Nuestro cerebro suele recurrir a una emoción muy útil, la ira, que sentimos cuando algo nos agrede o nos frustra. Pero ira y agresividad no son lo mismo. La ira es una emoción que nos indica que algo no está saliendo como querríamos o que está poniendo en riesgo nuestra integridad física, mental o emocional. La agresividad es una conducta aprendida que puede ejecutarse tanto cuando uno está enfadado, como cuando está triste, alegre o tiene miedo.

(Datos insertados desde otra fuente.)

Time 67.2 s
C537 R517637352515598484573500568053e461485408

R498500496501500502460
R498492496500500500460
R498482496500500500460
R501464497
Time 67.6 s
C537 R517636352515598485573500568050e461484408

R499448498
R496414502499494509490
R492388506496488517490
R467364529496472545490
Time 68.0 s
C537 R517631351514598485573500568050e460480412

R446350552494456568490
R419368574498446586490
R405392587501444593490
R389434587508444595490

El enfado es algo que sentimos. Lo que hacemos después de enfadarnos depende de lo que hayamos aprendido. Podemos poner en alerta a todo el vecindario con nuestras voces o sacar al perro a pasear. ¿Y si llamamos por teléfono a alguien y nos desa­hogamos? No, mejor vamos a dar una vuelta hasta que nos tranquilicemos. Tampoco se descarta la posibilidad de pedir una pausa hasta que uno esté más calmado para poder expresar lo que está ocurriendo y lo que se desea.

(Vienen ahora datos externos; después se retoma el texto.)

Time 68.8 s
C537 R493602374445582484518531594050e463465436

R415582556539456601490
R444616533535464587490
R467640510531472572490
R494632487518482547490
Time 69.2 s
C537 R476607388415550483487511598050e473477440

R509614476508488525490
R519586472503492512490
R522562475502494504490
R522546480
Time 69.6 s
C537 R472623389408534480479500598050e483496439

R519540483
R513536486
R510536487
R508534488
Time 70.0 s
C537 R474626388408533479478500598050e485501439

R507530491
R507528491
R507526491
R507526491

Ante el amplio abanico de conductas que podemos activar después de enfadarnos, surge también una extensa gama de consecuencias. Lo que ocurre después de dar una voz o insultar, no tiene nada que ver con lo que sucede después de esperar a estar calmado y hablar. Y a nuestra pareja no le da lo mismo una que otra, ni tiene por qué aguantar ofensas o agresiones, aunque sólo sean verbales.

El colofón de esta reacción inmadura es que, además de hacer sentir mal a otros, con mucha frecuencia uno también se siente fatal consigo mismo y avergonzado de su propio comportamiento. La buena noticia es que el hecho de ser consciente de que hay otras maneras de resolver las situaciones es el primer paso para esforzarse en aprenderlas y practicarlas.

Es irracional pensar que aprender a gestionar la ira quiere decir que uno no se vaya a enfadar nunca por nada. No se trata de convertirse en seres incapaces de sentir, más bien al contrario. Es mucho más saludable defender nuestro derecho al enfado, siempre que asumamos también la obligación de saber expresarlo y gestionarlo de forma constructiva.

Dar una respuesta adecuada supone además un bonus extra, ya que repercute principalmente en la mejora de nuestra autoestima. Cuando somos asertivos, es decir, capaces de expresar lo que no nos gusta de una situación sin ofender a nadie, y de proponer soluciones satisfactorias, además de sentirnos más ligeros, estamos también reforzando la complicidad con nuestra pareja.

El pequeño dictador: Mi pareja tiene que hacer lo que yo diga

Quizás cuando éramos niños, nuestros padres lo consintieron todo. Y también los tíos, los abuelos, los primos y los vecinos. Se crece con el convencimiento de que en la vida lo importante es lo que uno quiere, sin tener en cuenta lo que quieran los demás. Uno suele pensar que tiene razón aunque se esté equivocando.

Este tipo de personas solamente podrá relacionarse con otras que sean sumisas. La sumisión es otro patrón del que hay que deshacerse en cuanto se pueda, como veremos más adelante. Ambos asumirán que los dos están enamorados de una única persona: el dictador o dictadora. El amor, de existir, no será en modo alguno recíproco.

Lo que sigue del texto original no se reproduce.